READ  Para menteri keuangan G20 menghindar dari kata-kata yang jelas tentang Rusia

Iklim dan kemakmuran dapat dijaga bersama jika ekonomi global tidak tumbuh lebih cepat dari pengaruh ramah iklim. Dunia harus memperlambat pertumbuhan ekonomi – terutama di negara-negara industri, karena negara-negara berkembang tidak diharapkan untuk melakukannya. Atau bahwa negara-negara industri beralih dengan sangat cepat ke energi terbarukan, mengurangi intensitas karbon dioksida ekonomi hingga batasnya – dan terus menikmati kemakmuran mereka.

Hutan juga lebih baik

“Hutan baru dan tumbuh menyerap lebih banyak karbon dioksida lagi,” kata Bongratz, menggambarkan tren positif lainnya. Emisi karbon dioksida dari deforestasi sebagian besar diimbangi oleh penghijauan di Eropa dan Cina, dengan Basahi kembali rawa Pembuangan lahan pertanian.

“Tetapi emisi penggunaan lahan tetap tinggi – berbeda dengan keputusan yang dibuat pada konferensi iklim tahun lalu untuk menghentikan deforestasi global pada tahun 2030,” kritik Bongratz. Emisi dari deforestasi, khususnya di Indonesia, Brasil, dan Republik Demokratik Kongo, masih bertanggung jawab atas sepuluh persen emisi karbon dioksida global.

hanya sembilan tahun

Kesimpulan yang diambil oleh para peneliti di Proyek Karbon Global dari prakiraan iklim mereka untuk tahun 2022 tidak terlihat bagus, terlepas dari tren positifnya: “Jika emisi tetap pada tingkat tinggi ini, anggaran karbon yang tersisa akan digunakan untuk memenuhi 1,5°C. batas dalam sembilan tahun.” Para peneliti saat ini menghitung anggaran ini sebesar 380 miliar ton karbon dioksida.

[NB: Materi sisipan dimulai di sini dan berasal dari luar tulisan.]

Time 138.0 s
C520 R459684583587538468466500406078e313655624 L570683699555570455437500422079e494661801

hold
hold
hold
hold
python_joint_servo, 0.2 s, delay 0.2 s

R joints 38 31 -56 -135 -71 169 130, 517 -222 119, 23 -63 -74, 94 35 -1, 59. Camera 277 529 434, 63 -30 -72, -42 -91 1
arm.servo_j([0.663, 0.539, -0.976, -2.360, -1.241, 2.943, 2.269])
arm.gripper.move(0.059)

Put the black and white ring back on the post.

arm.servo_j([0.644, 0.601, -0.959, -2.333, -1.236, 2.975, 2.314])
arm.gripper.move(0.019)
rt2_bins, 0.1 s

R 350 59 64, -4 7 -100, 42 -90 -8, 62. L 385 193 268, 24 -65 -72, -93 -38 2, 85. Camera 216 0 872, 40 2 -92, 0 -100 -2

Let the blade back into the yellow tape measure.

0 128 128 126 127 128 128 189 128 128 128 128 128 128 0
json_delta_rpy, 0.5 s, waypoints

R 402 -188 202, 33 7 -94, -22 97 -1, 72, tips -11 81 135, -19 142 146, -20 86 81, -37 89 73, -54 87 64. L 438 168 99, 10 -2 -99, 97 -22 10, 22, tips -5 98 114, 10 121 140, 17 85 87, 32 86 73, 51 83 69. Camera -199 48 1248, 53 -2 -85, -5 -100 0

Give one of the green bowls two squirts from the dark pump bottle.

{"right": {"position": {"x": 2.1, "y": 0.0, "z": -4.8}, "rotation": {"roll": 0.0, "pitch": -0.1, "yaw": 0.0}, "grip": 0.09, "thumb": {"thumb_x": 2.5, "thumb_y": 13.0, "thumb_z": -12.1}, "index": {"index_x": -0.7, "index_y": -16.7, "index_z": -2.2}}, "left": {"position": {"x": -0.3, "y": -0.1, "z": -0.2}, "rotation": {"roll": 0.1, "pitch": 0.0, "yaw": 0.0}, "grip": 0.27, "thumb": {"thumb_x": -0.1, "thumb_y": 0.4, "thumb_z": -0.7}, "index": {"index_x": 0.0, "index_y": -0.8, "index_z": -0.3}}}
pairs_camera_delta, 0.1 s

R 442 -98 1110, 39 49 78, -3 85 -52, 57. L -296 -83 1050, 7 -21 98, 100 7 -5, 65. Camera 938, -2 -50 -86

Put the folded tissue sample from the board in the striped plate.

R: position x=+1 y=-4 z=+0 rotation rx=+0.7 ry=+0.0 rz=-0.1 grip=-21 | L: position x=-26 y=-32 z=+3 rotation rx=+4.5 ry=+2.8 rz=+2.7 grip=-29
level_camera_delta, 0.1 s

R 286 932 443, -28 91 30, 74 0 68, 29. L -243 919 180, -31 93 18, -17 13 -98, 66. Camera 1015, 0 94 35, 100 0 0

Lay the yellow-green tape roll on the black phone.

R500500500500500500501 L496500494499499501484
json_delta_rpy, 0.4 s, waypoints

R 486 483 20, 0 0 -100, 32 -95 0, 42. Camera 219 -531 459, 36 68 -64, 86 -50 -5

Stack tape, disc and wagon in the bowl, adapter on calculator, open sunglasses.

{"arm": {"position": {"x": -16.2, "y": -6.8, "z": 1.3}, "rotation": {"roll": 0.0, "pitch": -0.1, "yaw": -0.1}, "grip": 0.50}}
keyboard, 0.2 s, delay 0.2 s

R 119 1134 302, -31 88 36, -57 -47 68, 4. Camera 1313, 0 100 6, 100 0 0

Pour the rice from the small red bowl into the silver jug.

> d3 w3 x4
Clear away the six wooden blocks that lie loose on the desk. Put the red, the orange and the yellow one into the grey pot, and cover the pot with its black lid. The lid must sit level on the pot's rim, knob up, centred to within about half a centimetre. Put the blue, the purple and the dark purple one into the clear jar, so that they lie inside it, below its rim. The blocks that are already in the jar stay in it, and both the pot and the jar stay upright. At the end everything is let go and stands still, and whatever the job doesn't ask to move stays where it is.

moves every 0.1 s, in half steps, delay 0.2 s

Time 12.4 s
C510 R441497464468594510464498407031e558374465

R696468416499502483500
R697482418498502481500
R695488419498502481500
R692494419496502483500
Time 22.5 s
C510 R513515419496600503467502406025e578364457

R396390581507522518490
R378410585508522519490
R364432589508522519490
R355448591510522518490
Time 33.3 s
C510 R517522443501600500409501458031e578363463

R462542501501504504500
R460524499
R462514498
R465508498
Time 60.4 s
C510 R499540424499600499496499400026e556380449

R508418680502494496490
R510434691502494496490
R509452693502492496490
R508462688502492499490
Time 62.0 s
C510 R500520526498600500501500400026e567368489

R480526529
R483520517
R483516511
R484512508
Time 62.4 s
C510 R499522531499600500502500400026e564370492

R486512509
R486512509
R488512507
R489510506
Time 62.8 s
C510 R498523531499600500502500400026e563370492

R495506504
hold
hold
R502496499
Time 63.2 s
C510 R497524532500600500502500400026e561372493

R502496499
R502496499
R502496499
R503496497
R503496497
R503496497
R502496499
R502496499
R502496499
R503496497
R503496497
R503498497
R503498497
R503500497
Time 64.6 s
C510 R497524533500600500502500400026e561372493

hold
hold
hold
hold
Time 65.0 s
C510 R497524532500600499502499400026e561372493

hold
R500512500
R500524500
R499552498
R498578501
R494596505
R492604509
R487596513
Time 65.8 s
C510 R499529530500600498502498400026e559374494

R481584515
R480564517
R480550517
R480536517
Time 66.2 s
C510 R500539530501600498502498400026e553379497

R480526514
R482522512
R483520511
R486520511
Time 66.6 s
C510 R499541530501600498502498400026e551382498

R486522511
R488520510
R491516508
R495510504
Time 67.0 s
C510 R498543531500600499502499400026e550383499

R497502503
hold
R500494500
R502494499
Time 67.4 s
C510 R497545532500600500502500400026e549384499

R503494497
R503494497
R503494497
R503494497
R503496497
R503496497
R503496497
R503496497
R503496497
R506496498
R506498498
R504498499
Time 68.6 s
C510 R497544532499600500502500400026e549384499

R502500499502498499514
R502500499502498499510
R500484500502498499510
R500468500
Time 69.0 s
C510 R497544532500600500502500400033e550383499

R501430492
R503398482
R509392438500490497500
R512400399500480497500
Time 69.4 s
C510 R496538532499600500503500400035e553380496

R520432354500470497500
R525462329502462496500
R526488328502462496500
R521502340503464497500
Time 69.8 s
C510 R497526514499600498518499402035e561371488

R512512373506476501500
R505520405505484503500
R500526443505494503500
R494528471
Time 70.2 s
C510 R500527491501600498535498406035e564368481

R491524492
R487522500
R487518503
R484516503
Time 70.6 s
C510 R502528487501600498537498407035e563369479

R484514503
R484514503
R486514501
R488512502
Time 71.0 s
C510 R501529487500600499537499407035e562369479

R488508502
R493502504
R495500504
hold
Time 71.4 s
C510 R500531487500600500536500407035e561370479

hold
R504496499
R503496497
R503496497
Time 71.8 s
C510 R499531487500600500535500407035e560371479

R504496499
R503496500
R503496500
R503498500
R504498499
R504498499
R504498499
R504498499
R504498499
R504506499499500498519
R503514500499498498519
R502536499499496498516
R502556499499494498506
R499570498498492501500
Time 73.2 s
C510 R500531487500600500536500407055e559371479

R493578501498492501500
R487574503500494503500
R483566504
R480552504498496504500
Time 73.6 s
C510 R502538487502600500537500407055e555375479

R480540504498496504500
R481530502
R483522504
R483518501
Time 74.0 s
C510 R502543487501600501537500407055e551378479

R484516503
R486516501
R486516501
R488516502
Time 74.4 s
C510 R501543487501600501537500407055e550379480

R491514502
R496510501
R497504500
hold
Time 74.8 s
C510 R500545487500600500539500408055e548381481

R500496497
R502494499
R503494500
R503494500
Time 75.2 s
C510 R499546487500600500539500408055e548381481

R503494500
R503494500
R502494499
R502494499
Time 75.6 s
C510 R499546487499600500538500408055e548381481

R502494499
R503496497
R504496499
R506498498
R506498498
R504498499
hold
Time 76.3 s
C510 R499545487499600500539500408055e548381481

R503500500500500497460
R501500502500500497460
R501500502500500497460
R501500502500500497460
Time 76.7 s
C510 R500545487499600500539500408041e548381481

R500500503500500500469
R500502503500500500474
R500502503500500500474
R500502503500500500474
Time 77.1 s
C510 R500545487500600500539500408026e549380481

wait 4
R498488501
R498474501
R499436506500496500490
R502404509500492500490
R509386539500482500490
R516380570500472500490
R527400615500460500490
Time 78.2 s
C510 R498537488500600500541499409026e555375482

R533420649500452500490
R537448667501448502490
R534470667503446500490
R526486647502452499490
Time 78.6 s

Jika dunia ingin netral terhadap iklim pada tahun 2050, emisi karbon dioksida buatan manusia harus turun 1,4 miliar ton per tahun. Hal ini sesuai dengan penurunan tahun pandemi 2020. Jan-Christoph Mincks dari Berlin Mercator Institute, yang juga terlibat dalam Proyek Karbon Global, melihatnya seperti ini: “Dalam sembilan tahun kami telah melewati batas 1,5 derajat . Lalu kita menatap batas dua derajat untuk beberapa waktu.” Optimisme terlihat berbeda.